Answer:
[tex](f\circ g)(x)=\frac{1}{x^{2}}+\frac{8}{x}+12[/tex]
Step-by-step explanation:
Given that [tex]f (x) = x^{2}+6x+5[/tex] and [tex]g(x)=\frac{1}{x}+1[/tex] are the functions.
To find [tex](f\circ g)(x)[/tex] with the given two functions. ie., to find the composite function of f(x) and g(x) which is denoted by [tex](f\circ g)(x)[/tex]
[tex](f\circ g)(x)=f(g(x))[/tex]
[tex]=f(\frac{1}{x}+1)[/tex]
[tex]=({\frac{1}{x}+1})^{2}+6\times ({\frac{1}{x}+1})+5[/tex]

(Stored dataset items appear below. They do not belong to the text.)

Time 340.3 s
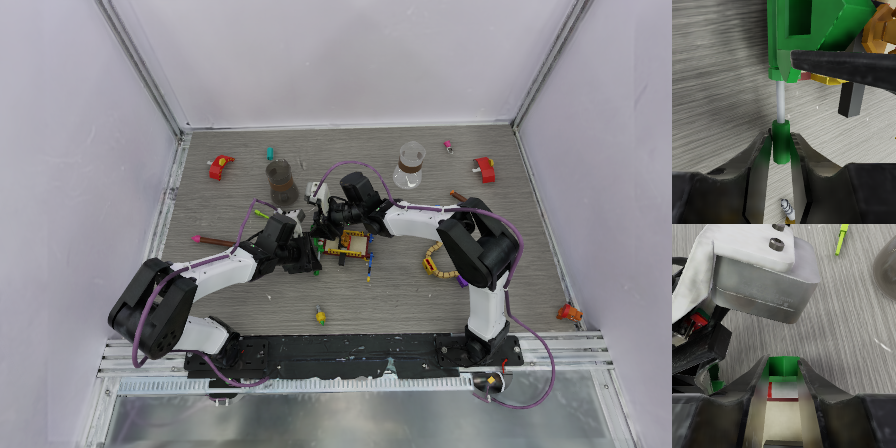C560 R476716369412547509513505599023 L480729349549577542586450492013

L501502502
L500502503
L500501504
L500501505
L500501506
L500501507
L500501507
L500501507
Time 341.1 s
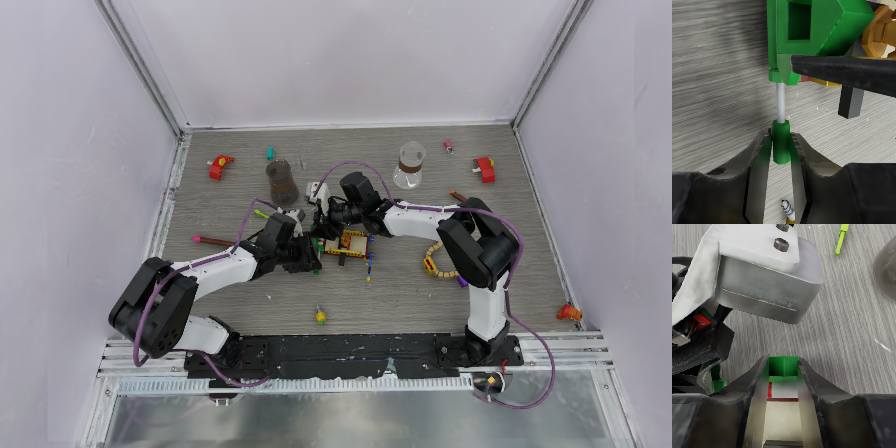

[tex] =\frac{1}{x^{2}}+\frac{2}{x}+1+\frac{6}{x}+6+5[/tex]
[tex]=\frac{1}{x^{2}}+\frac{8}{x}+12[/tex]
Therefore [tex](f\circ g)(x)=\frac{1}{x^{2}}+\frac{8}{x}+12[/tex]
Therefore the composite function of f(x) and g(x) is [tex](f\circ g)(x)=\frac{1}{x^{2}}+\frac{8}{x}+12[/tex]